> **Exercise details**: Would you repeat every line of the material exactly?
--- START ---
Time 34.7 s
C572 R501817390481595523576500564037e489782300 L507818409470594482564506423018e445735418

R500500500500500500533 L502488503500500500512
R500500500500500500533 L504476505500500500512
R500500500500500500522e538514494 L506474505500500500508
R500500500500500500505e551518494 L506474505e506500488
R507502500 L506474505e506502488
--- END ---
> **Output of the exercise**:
Time 34.7 s
C572 R501817390481595523576500564037e489782300 L507818409470594482564506423018e445735418

R500500500500500500533 L502488503500500500512
R500500500500500500533 L504476505500500500512
R500500500500500500522e538514494 L506474505500500500508
R500500500500500500505e551518494 L506474505e506500488
R507502500 L506474505e506502488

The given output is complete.